Welcome back to our blog. The topic of discussion in this blog concerns LASER fundamentals. To get detailed and conceptual information on A-Level Physics, join JC Physics tuition which has been coaching students to clear many prestigious International Physics examinations and scholarship tests. Join one of the best Physics Tuition in Singapore and make way for a bright future.

LASER stands for Light Amplification by Stimulated Emission of Radiation. A LASER emits light coherently and is tightly packed in a small area which makes it different from other sources of light. The spatial coherence is the reason why the LASER is used for cutting, welding or lithography. The LASER beam can travel great distances without being dispersed and their ability to possess temporal coherence allows a ray of a very narrow spectrum to get emitted.

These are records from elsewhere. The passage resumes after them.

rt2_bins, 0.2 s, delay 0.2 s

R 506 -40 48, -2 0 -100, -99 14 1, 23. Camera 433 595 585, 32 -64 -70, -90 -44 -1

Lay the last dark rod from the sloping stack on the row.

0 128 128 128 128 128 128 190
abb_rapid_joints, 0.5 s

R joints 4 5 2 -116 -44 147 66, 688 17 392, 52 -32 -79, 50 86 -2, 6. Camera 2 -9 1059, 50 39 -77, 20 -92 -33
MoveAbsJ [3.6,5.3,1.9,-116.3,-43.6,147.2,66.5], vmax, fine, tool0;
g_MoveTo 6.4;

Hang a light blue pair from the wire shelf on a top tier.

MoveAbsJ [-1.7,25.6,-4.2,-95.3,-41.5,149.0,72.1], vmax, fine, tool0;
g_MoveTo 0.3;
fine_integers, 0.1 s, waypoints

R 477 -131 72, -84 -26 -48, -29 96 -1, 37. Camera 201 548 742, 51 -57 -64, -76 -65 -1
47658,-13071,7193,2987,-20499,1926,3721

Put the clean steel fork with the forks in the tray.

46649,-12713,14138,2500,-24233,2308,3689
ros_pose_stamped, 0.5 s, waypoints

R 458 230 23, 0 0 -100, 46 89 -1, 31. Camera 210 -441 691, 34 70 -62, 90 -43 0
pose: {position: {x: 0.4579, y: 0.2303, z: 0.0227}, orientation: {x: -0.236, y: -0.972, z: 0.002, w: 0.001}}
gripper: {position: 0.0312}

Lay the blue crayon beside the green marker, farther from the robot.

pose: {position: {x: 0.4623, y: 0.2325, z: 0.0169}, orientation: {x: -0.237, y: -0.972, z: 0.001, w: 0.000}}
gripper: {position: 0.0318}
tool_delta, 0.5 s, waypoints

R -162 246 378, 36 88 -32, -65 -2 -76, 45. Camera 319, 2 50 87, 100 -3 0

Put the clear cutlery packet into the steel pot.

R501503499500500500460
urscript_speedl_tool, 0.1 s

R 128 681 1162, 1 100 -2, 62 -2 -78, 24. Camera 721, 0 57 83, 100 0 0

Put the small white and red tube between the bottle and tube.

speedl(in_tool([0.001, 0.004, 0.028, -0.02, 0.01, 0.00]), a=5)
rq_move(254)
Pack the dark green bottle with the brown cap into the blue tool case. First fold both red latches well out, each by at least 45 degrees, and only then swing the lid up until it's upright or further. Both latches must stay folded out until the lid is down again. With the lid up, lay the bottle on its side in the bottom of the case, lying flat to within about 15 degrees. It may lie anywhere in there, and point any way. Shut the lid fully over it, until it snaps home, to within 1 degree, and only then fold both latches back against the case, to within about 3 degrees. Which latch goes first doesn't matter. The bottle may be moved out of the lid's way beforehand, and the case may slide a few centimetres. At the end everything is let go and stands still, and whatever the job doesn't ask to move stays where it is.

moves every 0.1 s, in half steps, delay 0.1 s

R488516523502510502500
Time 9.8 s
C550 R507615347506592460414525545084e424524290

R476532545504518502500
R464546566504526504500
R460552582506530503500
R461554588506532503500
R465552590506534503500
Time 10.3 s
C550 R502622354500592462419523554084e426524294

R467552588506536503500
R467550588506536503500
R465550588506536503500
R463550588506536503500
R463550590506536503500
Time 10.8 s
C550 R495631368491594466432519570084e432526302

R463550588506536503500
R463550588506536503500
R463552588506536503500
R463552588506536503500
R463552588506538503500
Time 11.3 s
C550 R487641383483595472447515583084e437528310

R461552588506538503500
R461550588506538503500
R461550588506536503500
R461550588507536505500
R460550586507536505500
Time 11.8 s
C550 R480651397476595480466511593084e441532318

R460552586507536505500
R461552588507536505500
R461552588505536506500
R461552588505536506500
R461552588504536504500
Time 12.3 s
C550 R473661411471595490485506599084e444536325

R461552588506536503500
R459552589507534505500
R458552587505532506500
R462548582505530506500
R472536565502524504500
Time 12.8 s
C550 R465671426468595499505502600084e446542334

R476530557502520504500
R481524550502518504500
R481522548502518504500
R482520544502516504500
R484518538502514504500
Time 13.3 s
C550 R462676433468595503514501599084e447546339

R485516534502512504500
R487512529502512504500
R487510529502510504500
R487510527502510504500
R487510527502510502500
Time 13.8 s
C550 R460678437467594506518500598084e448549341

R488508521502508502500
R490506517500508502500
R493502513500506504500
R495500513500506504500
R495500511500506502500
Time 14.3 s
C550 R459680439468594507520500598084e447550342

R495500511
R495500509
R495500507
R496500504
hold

LASER is used in a variety of applications from laser printers to laser barcode scanners, from DNA Sequencing instruments to LASER surgery, from cutting to welding metals and from measuring speed to LASER light display for entertainment.

So now let’s look at how LASER is created. When an electron absorbs some energy from the photons which is incident onto it in the form of light or heat, its energy increases, and the electrons comes into the ‘excited’ state. When the electron absorbs enough energy to breach its own energy level and enter the excited energy level, it transitions to the higher energy levels and starts populating this energy level.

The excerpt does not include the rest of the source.